Energy needs will require innovative technology

A use of nuclear fission combined with the extraction of crude oil from sources such as heavy oil and tar sands will be required to meet the growing world energy needs, according to the keynote speaker at the NAPE exposition held in Houston last week.

A use of nuclear fission combined with the extraction of crude oil from sources such as heavy oil and tar sands will be required to meet the growing world energy needs, according to the keynote speaker at the NAPE exposition held in Houston last week.

The world's present energy use of 12.5 terawatts (tw) will have to expand to over 60 tw to meet the demand of 6.3 billion people worldwide who currently do not enjoy the same level of energy availability as the 1.1 billion of the world's population in developed nations, said Gavin Longmuir, consulting petroleum engineer. Meeting that demand will require innovative ways of finding and recovering energy sources, he said.

The problem with alternative energy sources is the relative paucity of energy amplification that they bring when compared to oil. For every unit of energy invested in extraction, oil provides 15 units of energy output. Wind power can only provide a three-fold amplification of the energy inputs used to build wind turbines and get them placed. Other renewable energy processes are even less effective.
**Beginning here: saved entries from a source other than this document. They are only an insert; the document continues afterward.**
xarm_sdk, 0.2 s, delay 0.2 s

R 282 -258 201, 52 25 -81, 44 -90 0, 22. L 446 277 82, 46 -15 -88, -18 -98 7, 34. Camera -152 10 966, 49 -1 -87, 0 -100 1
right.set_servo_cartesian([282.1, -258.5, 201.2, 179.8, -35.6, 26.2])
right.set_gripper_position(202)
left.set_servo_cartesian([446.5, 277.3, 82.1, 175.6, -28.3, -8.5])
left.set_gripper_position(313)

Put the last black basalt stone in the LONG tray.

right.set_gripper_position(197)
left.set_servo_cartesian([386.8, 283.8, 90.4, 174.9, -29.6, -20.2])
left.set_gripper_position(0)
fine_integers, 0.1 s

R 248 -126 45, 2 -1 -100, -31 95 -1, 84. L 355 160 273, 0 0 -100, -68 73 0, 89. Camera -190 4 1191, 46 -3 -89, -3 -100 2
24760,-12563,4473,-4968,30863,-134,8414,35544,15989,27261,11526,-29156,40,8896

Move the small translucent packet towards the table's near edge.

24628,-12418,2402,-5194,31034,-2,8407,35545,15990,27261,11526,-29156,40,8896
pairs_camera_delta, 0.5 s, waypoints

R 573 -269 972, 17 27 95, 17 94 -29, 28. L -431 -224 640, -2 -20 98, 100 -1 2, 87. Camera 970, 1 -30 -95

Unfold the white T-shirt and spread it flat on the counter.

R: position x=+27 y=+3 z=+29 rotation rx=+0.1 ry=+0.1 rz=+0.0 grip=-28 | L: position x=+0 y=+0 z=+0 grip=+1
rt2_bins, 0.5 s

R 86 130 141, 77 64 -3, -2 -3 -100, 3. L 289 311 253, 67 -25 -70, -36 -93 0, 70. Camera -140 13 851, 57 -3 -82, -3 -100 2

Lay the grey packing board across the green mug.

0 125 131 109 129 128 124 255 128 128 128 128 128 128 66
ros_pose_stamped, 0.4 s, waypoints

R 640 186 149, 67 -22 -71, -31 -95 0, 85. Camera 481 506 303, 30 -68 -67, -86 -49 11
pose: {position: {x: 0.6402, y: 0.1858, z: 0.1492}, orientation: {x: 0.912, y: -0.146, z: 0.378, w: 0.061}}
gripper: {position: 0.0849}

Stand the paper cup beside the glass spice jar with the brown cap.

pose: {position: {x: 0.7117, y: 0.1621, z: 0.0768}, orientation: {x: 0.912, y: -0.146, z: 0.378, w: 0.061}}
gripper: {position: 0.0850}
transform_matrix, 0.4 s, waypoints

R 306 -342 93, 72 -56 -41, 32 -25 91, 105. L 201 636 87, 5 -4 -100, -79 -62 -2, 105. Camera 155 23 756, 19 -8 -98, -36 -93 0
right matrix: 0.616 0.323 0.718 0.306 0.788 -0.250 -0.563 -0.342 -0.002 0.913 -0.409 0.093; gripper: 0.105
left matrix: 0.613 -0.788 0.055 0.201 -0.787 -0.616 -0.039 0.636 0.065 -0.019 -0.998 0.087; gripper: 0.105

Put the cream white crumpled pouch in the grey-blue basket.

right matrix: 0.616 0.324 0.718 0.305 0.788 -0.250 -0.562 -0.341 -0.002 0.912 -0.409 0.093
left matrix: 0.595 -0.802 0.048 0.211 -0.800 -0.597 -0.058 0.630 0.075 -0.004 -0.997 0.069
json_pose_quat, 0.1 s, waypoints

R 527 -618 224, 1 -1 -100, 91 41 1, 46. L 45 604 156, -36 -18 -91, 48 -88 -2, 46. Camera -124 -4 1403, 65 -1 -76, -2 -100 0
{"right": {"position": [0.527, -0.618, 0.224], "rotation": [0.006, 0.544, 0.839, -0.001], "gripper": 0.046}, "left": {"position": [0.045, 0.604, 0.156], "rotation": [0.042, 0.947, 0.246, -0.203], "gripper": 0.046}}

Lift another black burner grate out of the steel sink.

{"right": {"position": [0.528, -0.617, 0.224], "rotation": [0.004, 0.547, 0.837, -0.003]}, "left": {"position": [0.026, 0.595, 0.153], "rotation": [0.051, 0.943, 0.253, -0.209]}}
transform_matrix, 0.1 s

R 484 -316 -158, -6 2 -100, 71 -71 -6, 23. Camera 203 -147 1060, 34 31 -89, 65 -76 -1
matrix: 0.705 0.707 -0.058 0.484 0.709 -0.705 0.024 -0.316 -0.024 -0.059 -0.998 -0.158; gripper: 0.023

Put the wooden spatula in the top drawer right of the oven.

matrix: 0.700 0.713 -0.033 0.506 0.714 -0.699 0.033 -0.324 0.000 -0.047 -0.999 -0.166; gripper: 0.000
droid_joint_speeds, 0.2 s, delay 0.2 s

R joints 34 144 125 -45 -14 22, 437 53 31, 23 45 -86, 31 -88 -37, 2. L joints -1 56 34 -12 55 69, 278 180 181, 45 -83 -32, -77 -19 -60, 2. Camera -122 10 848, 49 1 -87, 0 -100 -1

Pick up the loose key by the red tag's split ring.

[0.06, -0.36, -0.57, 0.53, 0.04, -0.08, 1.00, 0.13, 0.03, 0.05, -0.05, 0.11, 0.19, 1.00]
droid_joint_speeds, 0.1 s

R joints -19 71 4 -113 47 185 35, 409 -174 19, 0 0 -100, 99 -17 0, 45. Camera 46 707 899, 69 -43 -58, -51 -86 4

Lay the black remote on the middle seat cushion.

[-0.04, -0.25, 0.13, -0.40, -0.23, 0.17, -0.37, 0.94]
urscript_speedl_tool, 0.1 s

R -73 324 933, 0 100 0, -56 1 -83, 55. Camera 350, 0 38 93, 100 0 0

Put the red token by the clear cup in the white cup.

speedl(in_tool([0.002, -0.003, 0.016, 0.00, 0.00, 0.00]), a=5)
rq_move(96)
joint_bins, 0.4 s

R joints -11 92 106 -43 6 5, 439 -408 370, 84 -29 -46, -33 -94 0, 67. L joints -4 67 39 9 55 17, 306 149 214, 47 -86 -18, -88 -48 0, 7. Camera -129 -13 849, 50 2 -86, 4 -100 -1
Longmuir says the solution is to pair nuclear fission with extraction of crude from plentiful oil and tar sands. This combination approach is necessary because of the decline of existing fields and the limited number of giant oil fields being discovered to replace depleting reserves, he said.

His solution requires an exercise of political will that may be lacking in the developed world, he said. However, the developing world, especially China and India, will have no qualms about using nuclear power to drive their economies, Longmuir said.

It is time for the developed world to consider using our existing energy sources in new ways to meet the growing demand and bridge the future to new energy sources, he said.